Bible Notebook · Asistente

Lucas 6:45

El hombre bueno, del buen tesoro de su corazón saca lo que es bueno; y el hombre malo, del mal tesoro saca lo que es malo; porque de la abundancia del corazón habla su boca.

Introducción

Este versículo de Lucas presenta una enseñanza breve y potente de Jesús sobre la relación entre el interior humano y lo que exterioriza. Con la imagen del “tesoro” en el corazón, el Señor subraya que las palabras y acciones son fruto de lo que realmente hay en el alma: bondad produce bienes; maldad produce lo contrario. Es una invitación a mirar no solo el comportamiento visible sino la raíz interior que lo genera.

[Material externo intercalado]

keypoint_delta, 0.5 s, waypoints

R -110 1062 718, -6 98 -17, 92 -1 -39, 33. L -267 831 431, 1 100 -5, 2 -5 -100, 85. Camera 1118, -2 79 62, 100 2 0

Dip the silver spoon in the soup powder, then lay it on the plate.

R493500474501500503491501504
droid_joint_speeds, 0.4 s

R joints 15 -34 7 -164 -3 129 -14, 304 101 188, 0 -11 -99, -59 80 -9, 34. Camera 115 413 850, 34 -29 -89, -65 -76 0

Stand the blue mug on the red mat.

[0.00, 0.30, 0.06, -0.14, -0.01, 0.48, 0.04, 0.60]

Contexto histórico-cultural y autoría

El evangelio de Lucas, escrito por Lucas el médico y compañero de Pablo, está dirigido a un público amplio, incluidas comunidades gentiles, y busca presentar a Jesús como Salvador universal. Lucas 6 recoge parte del discurso que se conoce como el Sermón del Llano (paralelo al Sermón del Monte en Mateo), donde Jesús enseña a la multitud y a sus discípulos sobre el carácter del Reino y la vida ética que debe brotar de él. En la mentalidad judía del primer siglo, el “corazón” no era solo sentimiento, sino el centro del pensamiento, la voluntad y la moral; hablar de un tesoro interior conecta con imágenes comunes de la época sobre depósito, riqueza interior y fuentes de conducta.

Personajes y lugares

El hablante es Jesús, dirigiéndose a la multitud y a sus discípulos en la llanura donde pronuncia estas enseñanzas. Los personajes mencionados en el versículo son tipos humanos: “el hombre bueno” y “el hombre malo”, figuras representativas que simbolizan estados morales, no individuos concretos. También aparecen imágenes funcionales: el “corazón” como lugar interior y la “boca” como órgano que manifiesta lo interno.

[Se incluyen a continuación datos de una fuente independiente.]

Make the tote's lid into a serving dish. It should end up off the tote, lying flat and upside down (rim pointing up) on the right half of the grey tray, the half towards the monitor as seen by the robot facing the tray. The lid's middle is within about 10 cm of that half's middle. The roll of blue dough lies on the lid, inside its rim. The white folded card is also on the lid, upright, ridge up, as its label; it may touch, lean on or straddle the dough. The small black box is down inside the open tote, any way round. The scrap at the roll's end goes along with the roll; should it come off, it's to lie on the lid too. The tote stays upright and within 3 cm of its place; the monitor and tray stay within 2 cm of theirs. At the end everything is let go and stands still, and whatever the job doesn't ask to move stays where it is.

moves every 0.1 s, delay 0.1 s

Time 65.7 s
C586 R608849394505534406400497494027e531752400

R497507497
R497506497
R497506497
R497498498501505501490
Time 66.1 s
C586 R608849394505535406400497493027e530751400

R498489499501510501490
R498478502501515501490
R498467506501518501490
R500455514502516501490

Explicación y significado del texto

La metáfora del tesoro alude a un depósito interior: lo que guardamos en el corazón —creencias, afectos, motivaciones— eventualmente se manifiesta en palabras y hechos. “El hombre bueno, del buen tesoro de su corazón saca lo que es bueno” indica que la bondad auténtica no es solamente una fachada sino el fruto de un interior transformado. De modo inverso, la maldad produce expresiones dañinas. La frase final, “porque de la abundancia del corazón habla su boca”, plantea un principio de desbordamiento: la lengua sirve como indicador confiable de la calidad del alma.

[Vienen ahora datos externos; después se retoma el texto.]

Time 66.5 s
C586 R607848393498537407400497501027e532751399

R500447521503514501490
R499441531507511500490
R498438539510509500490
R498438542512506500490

Teológicamente, el pasaje confronta la hipocresía y señala la necesidad de una transformación interna —obra del Espíritu y fruto de la gracia— para que la vida exterior sea coherente con el Reino. Pastoralmente, nos alerta sobre la importancia de custodiar el corazón: la formación espiritual (oración, lectura bíblica, comunidad) cambia el “tesoro” y, por tanto, las palabras y obras. También nos recuerda la responsabilidad personal: nuestras conversaciones y acciones testifican sobre lo que realmente valoramos.

Devocional

Este versículo nos invita a una autoexploración sincera: ¿qué tesoro guardo en mi corazón? Antes de justificar una palabra o un gesto, conviene preguntar a Dios qué razones y afectos gobiernan mi interior. Pide al Espíritu que revele y purifique lo escondido, y que cambie la raíz de tus pensamientos para que de ella broten palabras que edifiquen y reflejen la misericordia de Cristo.

Practica hoy la pausa antes de hablar y la costumbre de traer cada palabra al Señor en oración. Alimenta tu corazón con la Palabra y la presencia de Dios para que, por abundancia, tu boca proclame vida, esperanza y verdad; así tu testimonio será coherente con la transformación que Jesús obra en quienes le siguen.